The product offers exposure to 52 emerging market-based depositary receipts by tracking the BNY Mellon Emerging Markets 50 ADR Index. About 39.4% of the portfolio is allotted to Chinese firms with Alibaba occupying the second position at 10.7%. Brazil, Taiwan and India round off the next three spots in terms of country exposure. From a sector look, information technology accounts for 37.2% share, followed by telecom (16.2%) and financials (14.9%). ADRE has amassed $117 million in its asset base while trades in a light volume of about 11,000 shares. It charges 30 bps in fees per year and has a Zacks ETF Rank of 3 or ‘Hold’ rating with a Medium risk outlook (read: Emerging Market ETFs--Value Play or Value Trap?).

First Trust International IPO ETF (FPXI - Free Report)

This product provides exposure to the largest and most liquid companies that are domiciled outside the U.S. by tracking the IPOX International Index. Holding 50 stocks in its basket, Alibaba occupies the top position with 10.5% allocation.
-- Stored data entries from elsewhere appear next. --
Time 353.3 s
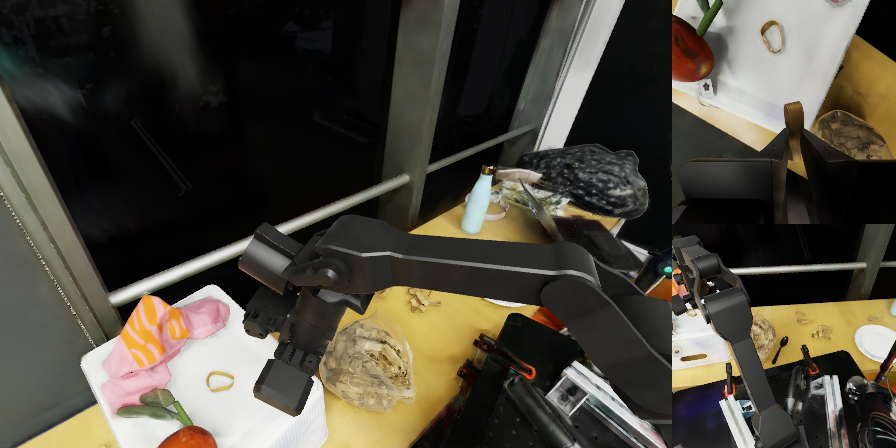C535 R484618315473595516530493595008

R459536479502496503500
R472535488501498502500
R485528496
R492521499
About one-fourth of the portfolio is skewed toward Japanese firms while Chinese and German firms round off the next two spots. From a sector look, financials takes the largest share at 45.2%, closely followed by information technology, consumer discretionary and industrials. The product has been able to manage $1.3 million in its asset base and charges 70 bps in fees per year. Volume is light exchanging 30,000 shares in hand on average. It has a Zacks ETF Rank of 4 or ‘Sell’ rating.

Guggenheim BRIC ETF

This product provides exposure to BRIC countries and follows the BNY Mellon BRIC Select DR Index. In total, it holds 105 stocks with Alibaba at the top position, accounting for 10.5% of assets. More than one-fourth of the portfolio is dominated by information technology while energy, financials and telecom services round off to next three spots with a double-digit exposure each. The ETF has $84.4 million in AUM and sees paltry volume of more than 8,000 shares. Expense ratio came in at 0.64%. The fund has a Zacks ETF Rank of 3 with a Medium risk outlook.
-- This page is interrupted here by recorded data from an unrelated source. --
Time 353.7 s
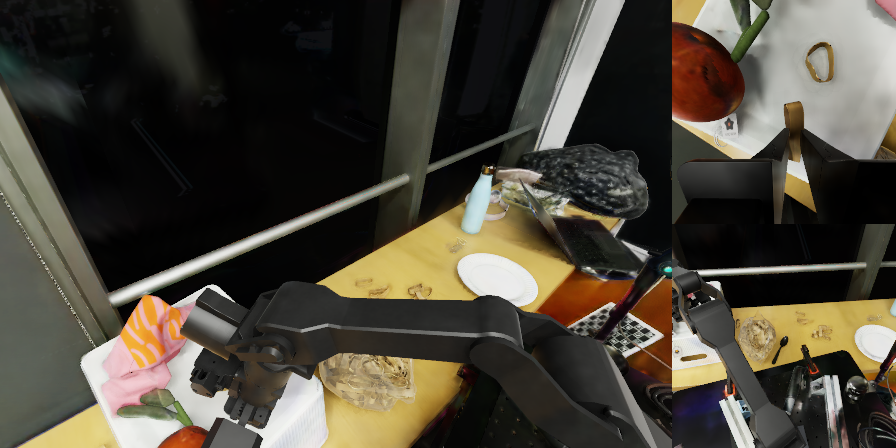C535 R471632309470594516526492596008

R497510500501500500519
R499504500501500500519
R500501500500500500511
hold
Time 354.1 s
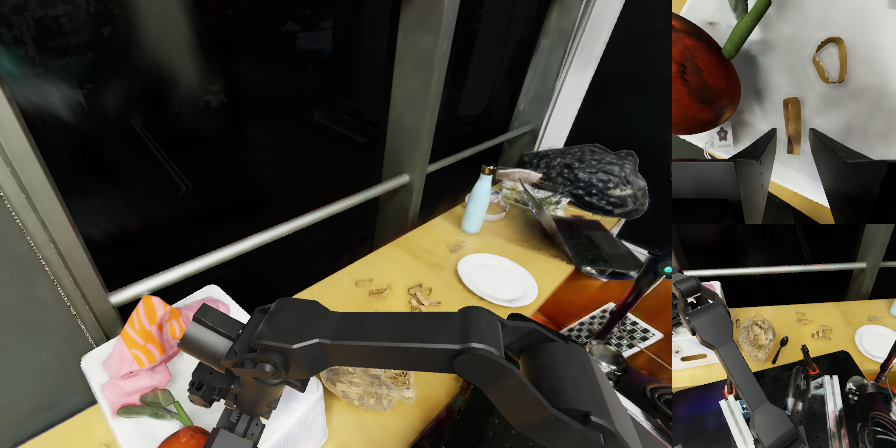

Renaissance IPO ETF (IPO - Free Report)

This ETF follows the Renaissance IPO Index, which holds the largest and most-liquid newly listed U.S. initial public offerings. Currently, the product holds 64 securities and BABA takes the top spot in the basket with 10.0% of assets. From a sector look, technology stocks make up for 30% share while financials and healthcare make up for a double-digit exposure each. The fund has attracted $13.6 million in its asset base and sees a paltry volume of about 4,000 shares per day on average. It charges 60 bps in fees per year (read: Should You Buy IPO ETFs on Busy Activity?).

KraneShares CSI China Internet Fund (KWEB - Free Report)
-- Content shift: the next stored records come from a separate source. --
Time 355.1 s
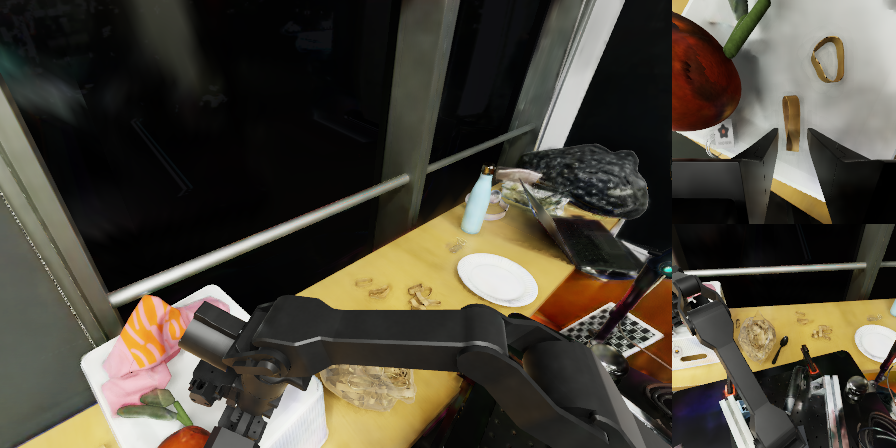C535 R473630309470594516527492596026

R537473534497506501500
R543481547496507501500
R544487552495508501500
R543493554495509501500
This product provides concentrated exposure to the Chinese Internet market by tracking the CSI China Overseas Internet Index. In total, the fund holds 37 securities in its basket with Alibaba occupying the second position at 9.6%. The technology sector makes up for a substantial 61.8% of total assets, while consumer discretionary takes the remainder with just 1.4% allotted to industrials. The ETF has amassed $118.7 million in its asset base and charges 71 bps in annual fees. Volume is good as it exchanges 127,000 shares in hand per day (see: Volatility Abates in Chinese Stocks; Time to Buy These ETFs?).

SPDR S&P BRIC 40 ETF

This ETF tracks BRIC nations with the help of S&P BRIC 40 Index. Holding 44 stocks in its basket, Alibaba occupies the second position with 9.2% share. Here, financials and information technology are the top two sectors accounting for 38% and 31.2%, respectively. The fund has accumulated $68.2 million in its asset base and trades in volume of around 13,000 shares. It charges 0.49% in expense ratio and has a Zacks ETF Rank of 4 with a Medium risk outlook.